Can you have a digital world without NFTs and cryptocurrency? Yes, you can, it’s been proven for decades, but ex-Amazon exec Matthew Ball believes one can not exist without the other.
Ex-Amazon exec Matthew Ball on Metaverses
In an interview with Decrypt for his upcoming book, The Metaverse: And How It Will Revolutionize Everything, Ball claimed that metaverses need crypto and NFTs. In the interview, the ex-Amazon exec claimed that is unattainable to have one without the other.
Ball explains that the nature of Metaverse comes from gaming, and that gamers want true ownership over their virtual assets. He says, “Gamers have long wanted some form of interoperability, of true ownership of their virtual goods. The challenge has been no one can figure out the systems they will use.”
However, in the real world, gamers have fought against NFTs in gaming experiences. For example, French publisher Ubisoft has introduced NFTs to no success, and games like Stalker 2 have removed plans for the technology after heavy backlash.

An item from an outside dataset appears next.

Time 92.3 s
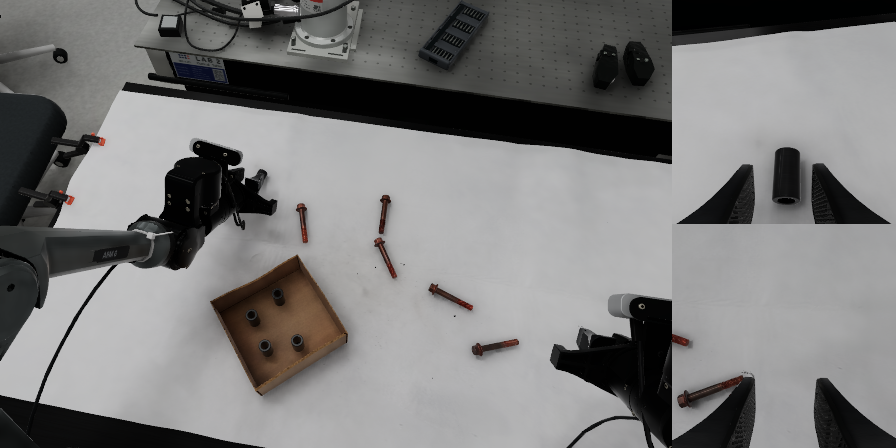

Nevertheless, Ball believes that NFTs are the most “viable a solution for virtual goods [as] we’ve seen.” This is despite the fact that virtual playing cards, weapon and character skins and more have existed, and succeeded, long before NFTs were even conceived.
Ball does acknowledge gamers’ ire towards NFTs, mostly due to other predatory business practices in games. He says: “[Gamers] feel marginalized, they feel disrespected, and they’re used to micro-transactions proliferating and ruining their games.”
Read More: Minecraft bans NFTs after multiple schemes take advantage of the survival game
The Metaverse can’t survive with corporations
One idea that the ex-Amazon exec discussed that we agree with us the idea that The Metaverse can’t exist as a corporation-run idea. Similar to The Internet, the Metaverse has to be an open-source, free platform that isn’t governed by one corporation… we’re talking about you, Meta.
Ball explained that even smaller projects like Sandbox and Decentraland will not be part of the eventual Metaverse. Instead, they’re just prototypes for what will eventually occur.
Ball explained that the virtual world should let users “fight against trillion-dollar balance sheets” instead of being dependant on them. But would trillion dollar companies let that happen? Judging from the last year, no.